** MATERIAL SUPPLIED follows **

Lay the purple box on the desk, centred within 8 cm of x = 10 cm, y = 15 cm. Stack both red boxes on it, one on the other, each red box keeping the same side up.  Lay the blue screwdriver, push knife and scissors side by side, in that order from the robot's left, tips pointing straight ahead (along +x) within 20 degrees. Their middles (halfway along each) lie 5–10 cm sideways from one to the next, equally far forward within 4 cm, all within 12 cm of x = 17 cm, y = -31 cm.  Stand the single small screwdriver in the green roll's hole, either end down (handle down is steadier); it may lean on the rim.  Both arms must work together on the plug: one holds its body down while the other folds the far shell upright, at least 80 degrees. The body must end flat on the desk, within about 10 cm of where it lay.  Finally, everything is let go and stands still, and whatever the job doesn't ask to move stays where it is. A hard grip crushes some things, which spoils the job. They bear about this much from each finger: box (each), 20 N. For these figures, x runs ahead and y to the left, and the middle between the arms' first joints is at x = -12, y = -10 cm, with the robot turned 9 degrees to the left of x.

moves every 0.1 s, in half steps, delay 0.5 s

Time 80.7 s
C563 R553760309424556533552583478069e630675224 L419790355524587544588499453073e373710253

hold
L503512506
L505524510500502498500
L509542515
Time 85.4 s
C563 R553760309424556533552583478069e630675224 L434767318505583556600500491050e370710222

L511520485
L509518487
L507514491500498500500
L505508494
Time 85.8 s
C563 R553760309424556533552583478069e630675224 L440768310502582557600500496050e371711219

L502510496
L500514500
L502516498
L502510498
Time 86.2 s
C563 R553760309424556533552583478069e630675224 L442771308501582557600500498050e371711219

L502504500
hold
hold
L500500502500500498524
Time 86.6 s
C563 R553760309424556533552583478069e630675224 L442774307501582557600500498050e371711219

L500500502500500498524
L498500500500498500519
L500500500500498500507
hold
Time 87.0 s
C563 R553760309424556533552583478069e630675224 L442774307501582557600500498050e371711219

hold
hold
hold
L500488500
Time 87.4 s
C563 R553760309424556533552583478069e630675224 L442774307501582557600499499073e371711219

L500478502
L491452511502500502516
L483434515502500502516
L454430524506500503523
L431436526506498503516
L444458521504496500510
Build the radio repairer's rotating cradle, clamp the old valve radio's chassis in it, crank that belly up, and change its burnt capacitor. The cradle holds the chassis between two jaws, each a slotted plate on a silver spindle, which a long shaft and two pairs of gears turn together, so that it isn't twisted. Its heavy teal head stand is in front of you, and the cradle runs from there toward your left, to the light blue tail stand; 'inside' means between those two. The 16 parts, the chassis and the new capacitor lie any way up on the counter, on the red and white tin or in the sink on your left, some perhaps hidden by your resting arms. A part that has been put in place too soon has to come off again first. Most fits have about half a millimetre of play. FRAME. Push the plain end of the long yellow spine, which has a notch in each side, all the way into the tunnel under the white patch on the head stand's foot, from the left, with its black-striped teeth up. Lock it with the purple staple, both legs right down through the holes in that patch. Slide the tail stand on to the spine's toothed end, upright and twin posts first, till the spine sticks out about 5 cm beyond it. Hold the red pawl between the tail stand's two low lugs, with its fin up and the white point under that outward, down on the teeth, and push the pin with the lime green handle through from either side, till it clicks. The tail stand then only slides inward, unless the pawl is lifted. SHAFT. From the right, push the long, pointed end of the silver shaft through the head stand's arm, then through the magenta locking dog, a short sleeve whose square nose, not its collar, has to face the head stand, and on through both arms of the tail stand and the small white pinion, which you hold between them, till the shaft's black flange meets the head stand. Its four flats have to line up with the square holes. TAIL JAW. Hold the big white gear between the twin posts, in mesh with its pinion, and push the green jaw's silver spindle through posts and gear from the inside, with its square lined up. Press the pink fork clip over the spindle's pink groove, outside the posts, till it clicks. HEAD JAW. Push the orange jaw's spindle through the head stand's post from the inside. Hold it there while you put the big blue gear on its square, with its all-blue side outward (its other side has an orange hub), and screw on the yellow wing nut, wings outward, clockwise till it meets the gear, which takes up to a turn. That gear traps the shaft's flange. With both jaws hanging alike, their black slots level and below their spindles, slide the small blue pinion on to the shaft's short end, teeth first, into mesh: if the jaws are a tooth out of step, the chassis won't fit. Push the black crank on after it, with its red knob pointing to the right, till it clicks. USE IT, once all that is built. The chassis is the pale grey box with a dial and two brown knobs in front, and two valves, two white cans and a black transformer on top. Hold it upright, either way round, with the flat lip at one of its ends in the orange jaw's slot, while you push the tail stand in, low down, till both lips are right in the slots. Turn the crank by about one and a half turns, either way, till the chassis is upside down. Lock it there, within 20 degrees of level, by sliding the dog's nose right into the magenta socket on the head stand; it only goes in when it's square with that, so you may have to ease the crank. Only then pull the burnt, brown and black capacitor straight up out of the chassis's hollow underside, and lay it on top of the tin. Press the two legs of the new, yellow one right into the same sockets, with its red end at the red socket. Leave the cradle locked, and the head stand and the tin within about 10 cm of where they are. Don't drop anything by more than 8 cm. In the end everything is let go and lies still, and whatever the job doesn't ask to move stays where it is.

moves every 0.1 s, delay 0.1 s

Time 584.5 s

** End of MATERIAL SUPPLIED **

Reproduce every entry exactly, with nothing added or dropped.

Lay the purple box on the desk, centred within 8 cm of x = 10 cm, y = 15 cm. Stack both red boxes on it, one on the other, each red box keeping the same side up.  Lay the blue screwdriver, push knife and scissors side by side, in that order from the robot's left, tips pointing straight ahead (along +x) within 20 degrees. Their middles (halfway along each) lie 5–10 cm sideways from one to the next, equally far forward within 4 cm, all within 12 cm of x = 17 cm, y = -31 cm.  Stand the single small screwdriver in the green roll's hole, either end down (handle down is steadier); it may lean on the rim.  Both arms must work together on the plug: one holds its body down while the other folds the far shell upright, at least 80 degrees. The body must end flat on the desk, within about 10 cm of where it lay.  Finally, everything is let go and stands still, and whatever the job doesn't ask to move stays where it is. A hard grip crushes some things, which spoils the job. They bear about this much from each finger: box (each), 20 N. For these figures, x runs ahead and y to the left, and the middle between the arms' first joints is at x = -12, y = -10 cm, with the robot turned 9 degrees to the left of x.

moves every 0.1 s, in half steps, delay 0.5 s

Time 80.7 s
C563 R553760309424556533552583478069e630675224 L419790355524587544588499453073e373710253

hold
L503512506
L505524510500502498500
L509542515
Time 85.4 s
C563 R553760309424556533552583478069e630675224 L434767318505583556600500491050e370710222

L511520485
L509518487
L507514491500498500500
L505508494
Time 85.8 s
C563 R553760309424556533552583478069e630675224 L440768310502582557600500496050e371711219

L502510496
L500514500
L502516498
L502510498
Time 86.2 s
C563 R553760309424556533552583478069e630675224 L442771308501582557600500498050e371711219

L502504500
hold
hold
L500500502500500498524
Time 86.6 s
C563 R553760309424556533552583478069e630675224 L442774307501582557600500498050e371711219

L500500502500500498524
L498500500500498500519
L500500500500498500507
hold
Time 87.0 s
C563 R553760309424556533552583478069e630675224 L442774307501582557600500498050e371711219

hold
hold
hold
L500488500
Time 87.4 s
C563 R553760309424556533552583478069e630675224 L442774307501582557600499499073e371711219

L500478502
L491452511502500502516
L483434515502500502516
L454430524506500503523
L431436526506498503516
L444458521504496500510
Build the radio repairer's rotating cradle, clamp the old valve radio's chassis in it, crank that belly up, and change its burnt capacitor. The cradle holds the chassis between two jaws, each a slotted plate on a silver spindle, which a long shaft and two pairs of gears turn together, so that it isn't twisted. Its heavy teal head stand is in front of you, and the cradle runs from there toward your left, to the light blue tail stand; 'inside' means between those two. The 16 parts, the chassis and the new capacitor lie any way up on the counter, on the red and white tin or in the sink on your left, some perhaps hidden by your resting arms. A part that has been put in place too soon has to come off again first. Most fits have about half a millimetre of play. FRAME. Push the plain end of the long yellow spine, which has a notch in each side, all the way into the tunnel under the white patch on the head stand's foot, from the left, with its black-striped teeth up. Lock it with the purple staple, both legs right down through the holes in that patch. Slide the tail stand on to the spine's toothed end, upright and twin posts first, till the spine sticks out about 5 cm beyond it. Hold the red pawl between the tail stand's two low lugs, with its fin up and the white point under that outward, down on the teeth, and push the pin with the lime green handle through from either side, till it clicks. The tail stand then only slides inward, unless the pawl is lifted. SHAFT. From the right, push the long, pointed end of the silver shaft through the head stand's arm, then through the magenta locking dog, a short sleeve whose square nose, not its collar, has to face the head stand, and on through both arms of the tail stand and the small white pinion, which you hold between them, till the shaft's black flange meets the head stand. Its four flats have to line up with the square holes. TAIL JAW. Hold the big white gear between the twin posts, in mesh with its pinion, and push the green jaw's silver spindle through posts and gear from the inside, with its square lined up. Press the pink fork clip over the spindle's pink groove, outside the posts, till it clicks. HEAD JAW. Push the orange jaw's spindle through the head stand's post from the inside. Hold it there while you put the big blue gear on its square, with its all-blue side outward (its other side has an orange hub), and screw on the yellow wing nut, wings outward, clockwise till it meets the gear, which takes up to a turn. That gear traps the shaft's flange. With both jaws hanging alike, their black slots level and below their spindles, slide the small blue pinion on to the shaft's short end, teeth first, into mesh: if the jaws are a tooth out of step, the chassis won't fit. Push the black crank on after it, with its red knob pointing to the right, till it clicks. USE IT, once all that is built. The chassis is the pale grey box with a dial and two brown knobs in front, and two valves, two white cans and a black transformer on top. Hold it upright, either way round, with the flat lip at one of its ends in the orange jaw's slot, while you push the tail stand in, low down, till both lips are right in the slots. Turn the crank by about one and a half turns, either way, till the chassis is upside down. Lock it there, within 20 degrees of level, by sliding the dog's nose right into the magenta socket on the head stand; it only goes in when it's square with that, so you may have to ease the crank. Only then pull the burnt, brown and black capacitor straight up out of the chassis's hollow underside, and lay it on top of the tin. Press the two legs of the new, yellow one right into the same sockets, with its red end at the red socket. Leave the cradle locked, and the head stand and the tin within about 10 cm of where they are. Don't drop anything by more than 8 cm. In the end everything is let go and lies still, and whatever the job doesn't ask to move stays where it is.

moves every 0.1 s, delay 0.1 s

Time 584.5 s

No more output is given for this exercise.